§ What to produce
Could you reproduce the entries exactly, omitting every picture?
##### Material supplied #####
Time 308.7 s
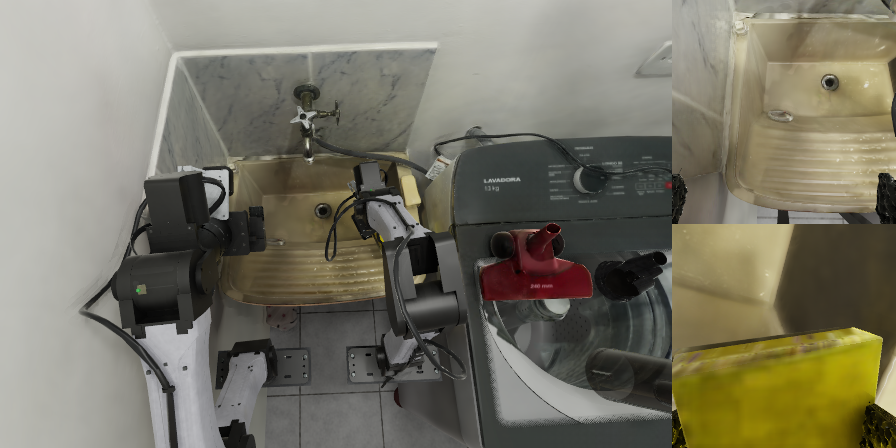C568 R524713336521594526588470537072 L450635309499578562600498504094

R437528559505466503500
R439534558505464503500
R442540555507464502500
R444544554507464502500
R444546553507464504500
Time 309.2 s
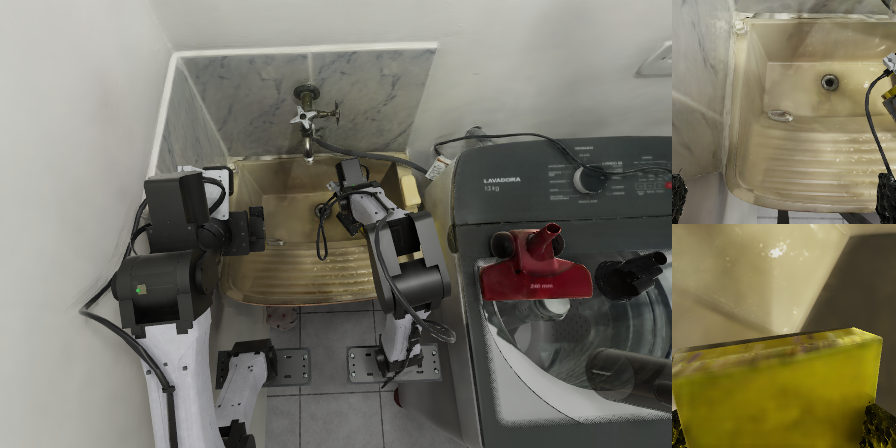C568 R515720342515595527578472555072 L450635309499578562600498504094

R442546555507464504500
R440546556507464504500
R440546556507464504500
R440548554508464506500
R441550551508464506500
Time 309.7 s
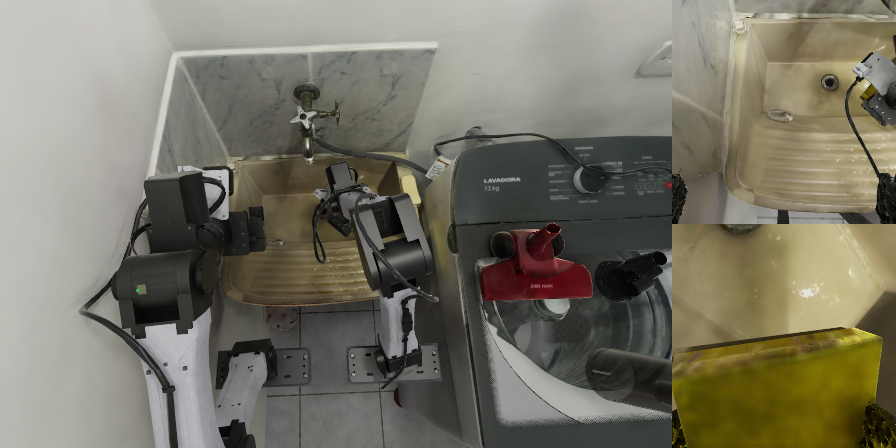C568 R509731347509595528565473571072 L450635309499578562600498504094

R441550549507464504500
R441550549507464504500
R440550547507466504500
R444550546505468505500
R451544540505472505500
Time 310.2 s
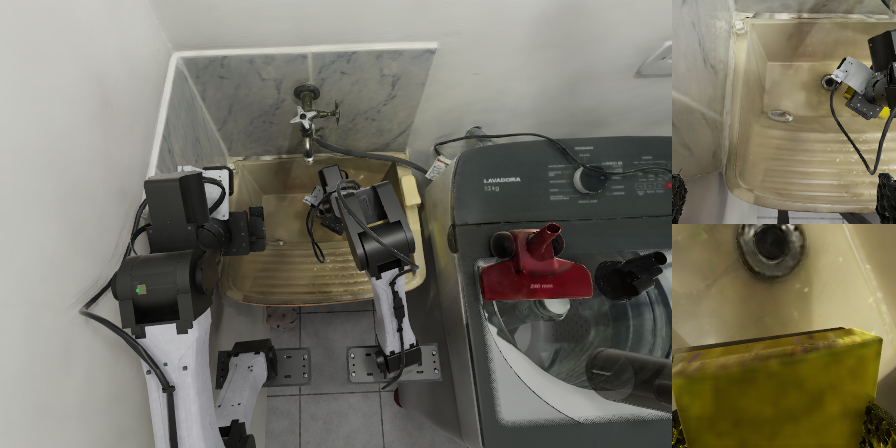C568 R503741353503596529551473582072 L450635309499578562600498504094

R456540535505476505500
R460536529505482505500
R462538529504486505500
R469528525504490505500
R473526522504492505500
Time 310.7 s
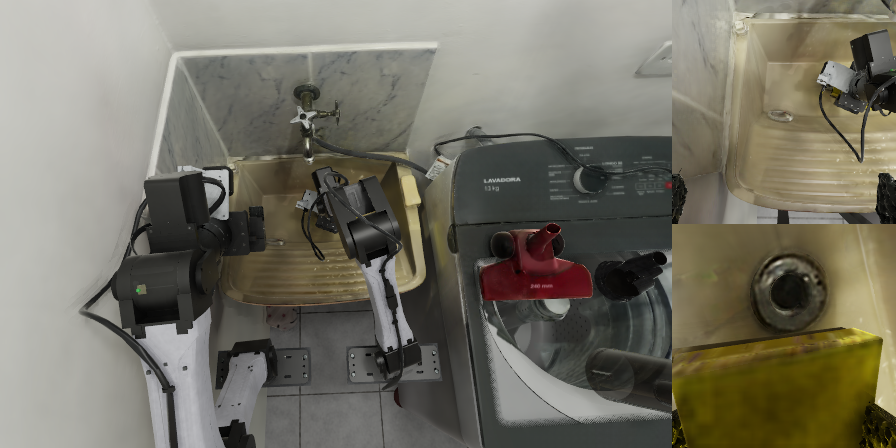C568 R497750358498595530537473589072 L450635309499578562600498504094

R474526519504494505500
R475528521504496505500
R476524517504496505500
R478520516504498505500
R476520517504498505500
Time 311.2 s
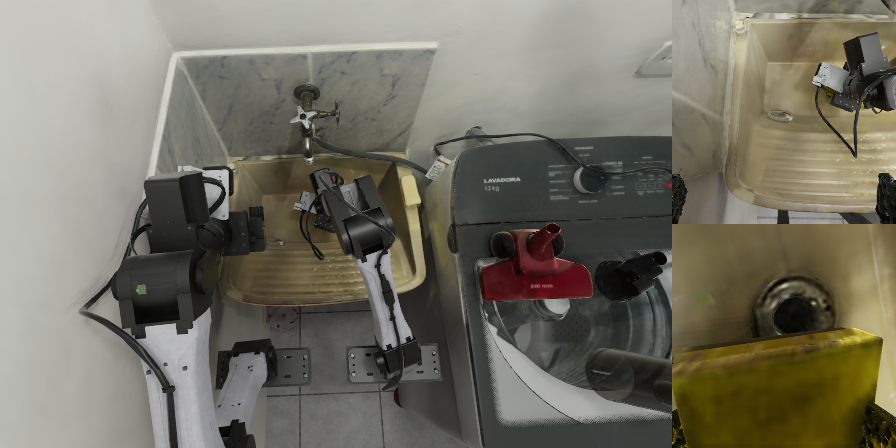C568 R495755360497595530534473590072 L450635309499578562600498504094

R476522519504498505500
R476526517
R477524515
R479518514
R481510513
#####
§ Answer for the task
Time 308.7 s
C568 R524713336521594526588470537072 L450635309499578562600498504094

R437528559505466503500
R439534558505464503500
R442540555507464502500
R444544554507464502500
R444546553507464504500
Time 309.2 s
C568 R515720342515595527578472555072 L450635309499578562600498504094

R442546555507464504500
R440546556507464504500
R440546556507464504500
R440548554508464506500
R441550551508464506500
Time 309.7 s
C568 R509731347509595528565473571072 L450635309499578562600498504094

R441550549507464504500
R441550549507464504500
R440550547507466504500
R444550546505468505500
R451544540505472505500
Time 310.2 s
C568 R503741353503596529551473582072 L450635309499578562600498504094

R456540535505476505500
R460536529505482505500
R462538529504486505500
R469528525504490505500
R473526522504492505500
Time 310.7 s
C568 R497750358498595530537473589072 L450635309499578562600498504094

R474526519504494505500
R475528521504496505500
R476524517504496505500
R478520516504498505500
R476520517504498505500
Time 311.2 s
C568 R495755360497595530534473590072 L450635309499578562600498504094

R476522519504498505500
R476526517
R477524515
R479518514
R481510513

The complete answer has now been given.